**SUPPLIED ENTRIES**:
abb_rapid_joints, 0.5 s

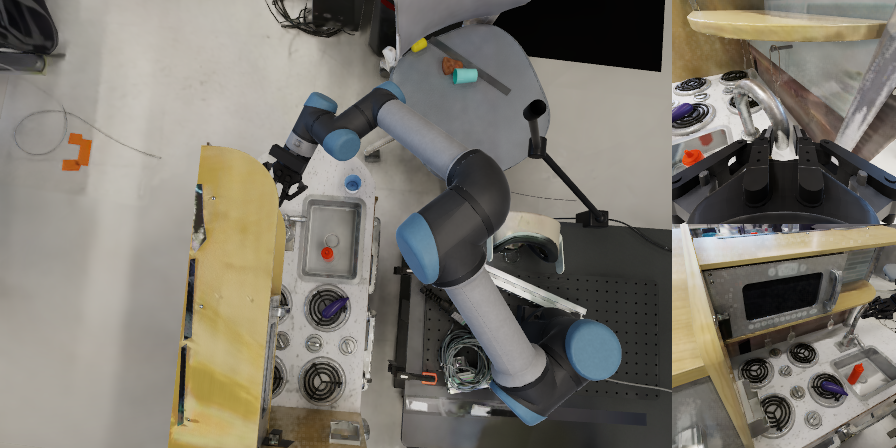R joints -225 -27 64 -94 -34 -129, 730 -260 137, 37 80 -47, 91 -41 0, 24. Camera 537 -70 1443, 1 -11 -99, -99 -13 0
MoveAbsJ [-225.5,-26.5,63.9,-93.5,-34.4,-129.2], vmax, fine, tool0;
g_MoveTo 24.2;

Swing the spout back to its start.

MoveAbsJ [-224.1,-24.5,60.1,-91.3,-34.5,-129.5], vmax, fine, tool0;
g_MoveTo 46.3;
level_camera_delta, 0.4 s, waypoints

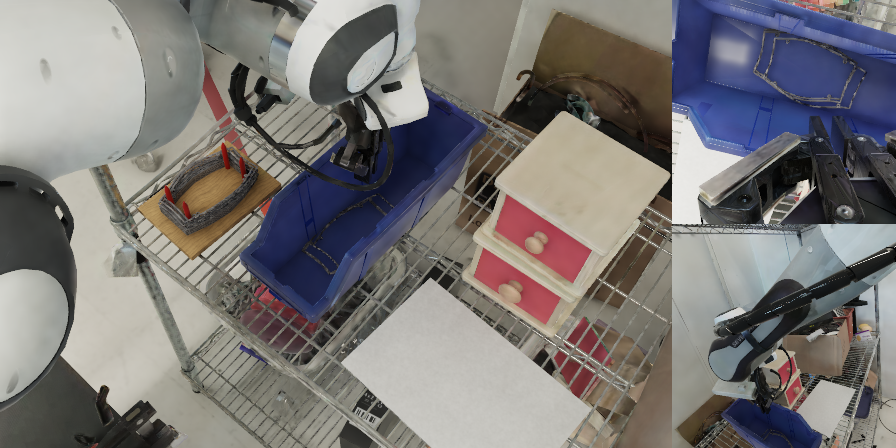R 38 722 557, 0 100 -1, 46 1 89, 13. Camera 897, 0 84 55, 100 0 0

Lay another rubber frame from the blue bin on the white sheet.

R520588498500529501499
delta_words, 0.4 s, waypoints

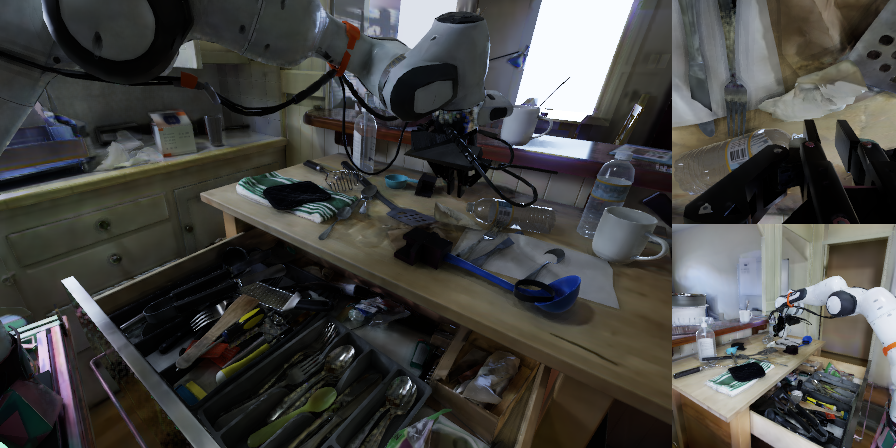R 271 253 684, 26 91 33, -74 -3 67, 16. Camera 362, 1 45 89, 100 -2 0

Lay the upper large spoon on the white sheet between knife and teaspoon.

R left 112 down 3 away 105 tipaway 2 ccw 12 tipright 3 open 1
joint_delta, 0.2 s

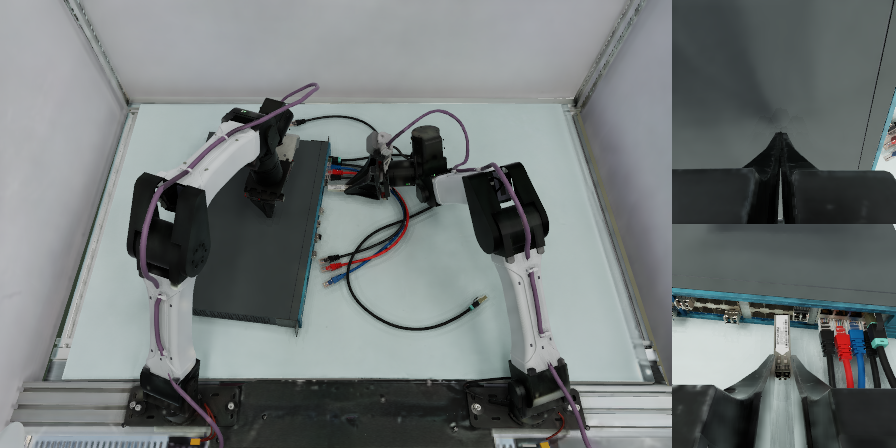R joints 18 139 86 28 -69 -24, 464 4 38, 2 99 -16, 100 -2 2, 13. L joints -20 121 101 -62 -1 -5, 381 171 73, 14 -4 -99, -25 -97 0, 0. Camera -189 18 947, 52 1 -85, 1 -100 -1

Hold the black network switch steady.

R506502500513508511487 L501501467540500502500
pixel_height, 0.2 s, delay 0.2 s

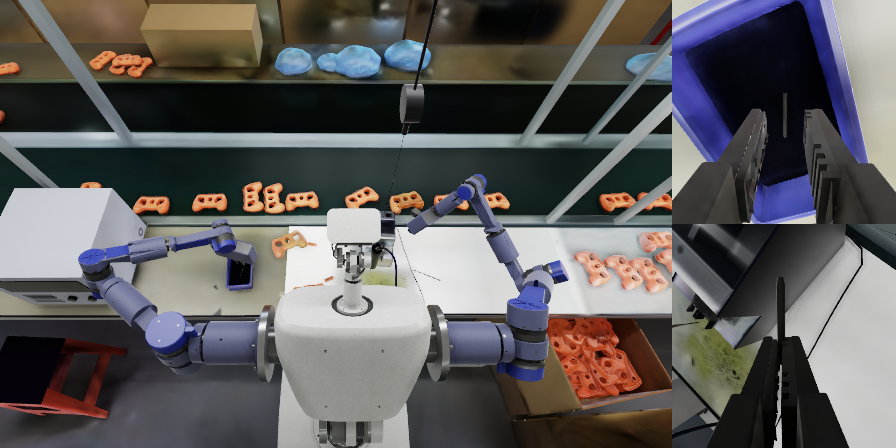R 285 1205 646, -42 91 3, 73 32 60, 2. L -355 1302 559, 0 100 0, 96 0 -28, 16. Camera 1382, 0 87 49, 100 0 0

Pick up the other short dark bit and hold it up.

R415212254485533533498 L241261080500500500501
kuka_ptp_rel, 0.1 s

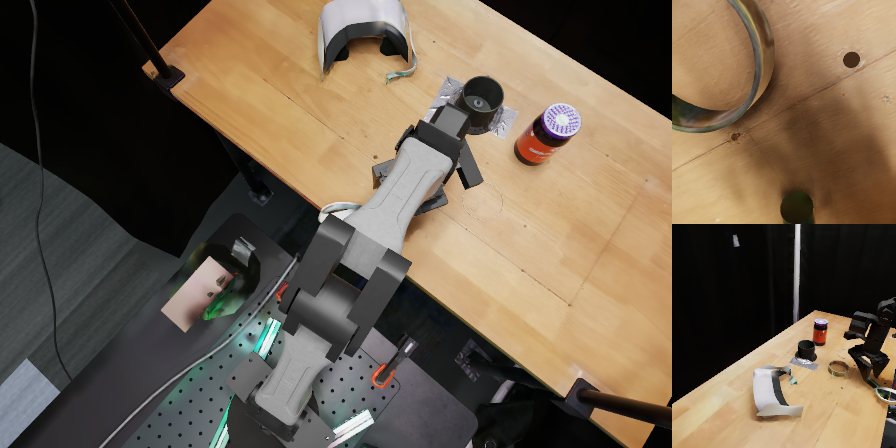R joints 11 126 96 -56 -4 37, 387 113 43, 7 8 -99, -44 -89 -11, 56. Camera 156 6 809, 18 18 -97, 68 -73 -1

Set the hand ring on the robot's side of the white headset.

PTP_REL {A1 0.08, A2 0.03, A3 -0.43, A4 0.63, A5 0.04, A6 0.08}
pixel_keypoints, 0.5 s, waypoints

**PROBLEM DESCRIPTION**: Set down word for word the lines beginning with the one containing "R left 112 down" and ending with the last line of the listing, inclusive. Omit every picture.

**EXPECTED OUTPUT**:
R left 112 down 3 away 105 tipaway 2 ccw 12 tipright 3 open 1
joint_delta, 0.2 s

R joints 18 139 86 28 -69 -24, 464 4 38, 2 99 -16, 100 -2 2, 13. L joints -20 121 101 -62 -1 -5, 381 171 73, 14 -4 -99, -25 -97 0, 0. Camera -189 18 947, 52 1 -85, 1 -100 -1

Hold the black network switch steady.

R506502500513508511487 L501501467540500502500
pixel_height, 0.2 s, delay 0.2 s

R 285 1205 646, -42 91 3, 73 32 60, 2. L -355 1302 559, 0 100 0, 96 0 -28, 16. Camera 1382, 0 87 49, 100 0 0

Pick up the other short dark bit and hold it up.

R415212254485533533498 L241261080500500500501
kuka_ptp_rel, 0.1 s

R joints 11 126 96 -56 -4 37, 387 113 43, 7 8 -99, -44 -89 -11, 56. Camera 156 6 809, 18 18 -97, 68 -73 -1

Set the hand ring on the robot's side of the white headset.

PTP_REL {A1 0.08, A2 0.03, A3 -0.43, A4 0.63, A5 0.04, A6 0.08}
pixel_keypoints, 0.5 s, waypoints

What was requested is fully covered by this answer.